I had promised to share some of the chapters from my book on COVID-19. I am sharing one chapter today.
The links to the eBook COVID-19 are in the following links given below.
Since immunity boosting foods has been mentioned so often in connection with COVID-19, I thought it would be useful to bring in a section on this topic. Based on my experience, I thought it would be a simple process of opening up online literature and just copy and paste the relevant information. It wasn’t easy as I imagined.
A cardiologist based from the US has looked at immunity boosting foods in a critical manner. A number of questions that he had raised, forced me to go deeper into this topic. Here are some of his questions.
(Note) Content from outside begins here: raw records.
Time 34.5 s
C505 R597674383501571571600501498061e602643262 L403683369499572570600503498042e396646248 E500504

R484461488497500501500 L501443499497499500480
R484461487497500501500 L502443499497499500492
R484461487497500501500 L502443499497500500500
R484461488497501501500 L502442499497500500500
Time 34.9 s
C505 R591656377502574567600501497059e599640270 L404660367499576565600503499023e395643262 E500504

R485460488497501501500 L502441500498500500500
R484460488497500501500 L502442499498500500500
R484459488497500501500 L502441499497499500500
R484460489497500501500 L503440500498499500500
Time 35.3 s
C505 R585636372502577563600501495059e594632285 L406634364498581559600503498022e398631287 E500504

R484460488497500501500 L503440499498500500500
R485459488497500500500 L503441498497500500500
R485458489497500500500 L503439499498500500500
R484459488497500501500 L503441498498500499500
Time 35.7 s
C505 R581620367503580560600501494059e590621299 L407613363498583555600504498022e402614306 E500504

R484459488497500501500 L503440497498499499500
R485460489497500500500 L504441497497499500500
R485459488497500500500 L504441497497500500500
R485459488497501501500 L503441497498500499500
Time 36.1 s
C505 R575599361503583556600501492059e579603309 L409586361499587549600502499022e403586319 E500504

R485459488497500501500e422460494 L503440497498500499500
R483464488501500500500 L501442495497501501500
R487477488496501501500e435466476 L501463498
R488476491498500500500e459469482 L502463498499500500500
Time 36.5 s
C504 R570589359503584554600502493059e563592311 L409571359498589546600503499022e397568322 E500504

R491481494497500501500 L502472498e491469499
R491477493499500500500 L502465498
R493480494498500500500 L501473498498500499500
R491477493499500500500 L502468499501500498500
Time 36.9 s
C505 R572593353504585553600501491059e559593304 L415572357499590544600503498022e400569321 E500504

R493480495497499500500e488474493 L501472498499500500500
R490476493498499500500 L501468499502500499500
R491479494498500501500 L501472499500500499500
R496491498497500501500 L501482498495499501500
Can you boost your immune system to fight COVID-19? This is the question on everyone’s mind as we face a worldwide crisis. There are online claims that we can “boost” our immune system with just about everything from Vitamin C or Vitamin D to a number of immunity-boosting foods. But how do we know which of these recommendations, if any, really work? He indicated that the immune system is an intricate and delicate system with many different components. Helping one section might impair another and may not contribute to fighting viruses. How do we know if something that helps with another virus will help with this new corona virus?
To understand immunity boosting foods, I have classified them into four broad categories. The first category is vitamins and minerals given as supplements or through foods rich in these. The second category is the regular fruits and vegetables used in day to day cooking and diet, considered to have immune promoting properties. I am handling both the first and second categories together, relating the immunity boosting foods with the foods that are rich in these vitamins and minerals.
The third category is the variety of condiments and spices used, and claimed to have immunity boosting properties. Finally, in the fourth category are traditional herbs and other substances considered to be immunity boosting. While the first category is the most scientifically studied, there is not enough scientific studies to conclude on the immunity boosting properties of the other three categories.
Vitamins, Minerals and Supplements
Taking vitamins, minerals, or other supplements could help protect from COVID-19. Here’s what we do know about certain supplements that reportedly have immune-boosting properties. Consuming foods rich in these would also be helpful.
Vitamin C has been used to help prevent the common cold. It may improve the function of certain white blood cells that fight infection. Vitamin C is known to strengthen the body’s T cells and phagocytes, which are the two main components of the immune system. There’s no harm in taking up to 2,000 mg per day (the upper limit set by the National Academy of Medicine).
Taking a Vitamin D supplement seemed to have a mild protective effect against respiratory tract infections in most people, especially those who were very deficient in Vitamin D. It is probably wise to take a Vitamin D supplement, especially if there is increased risk for COVID-19. Additionally, try to get some sunlight for about fifteen minutes daily if possible.
Vitamin E the next is a great source of strength to fight infections. Nuts such as almonds and walnuts as well as certain seeds like sunflower seeds, flax seeds, pumpkin seeds and melon seeds are excellent sources of protein and vitamin E with anti-inflammatory properties. Vitamin A, B6, C, D and E can help increase the strength of the immune system. Vitamin C is the biggest booster of all.
Zinc is a mineral involved in the white blood cell response to infection. It has been identified that supplementing with zinc reduced the duration of the common cold. It is not sure whether it can have a similar effect on COVID-19. Taking supplementary zinc (< 40 mg) may be a good strategy for older people and others at increased risk. Selenium is another important trace mineral that is useful for increasing immunity. This naturally leads me to the second group.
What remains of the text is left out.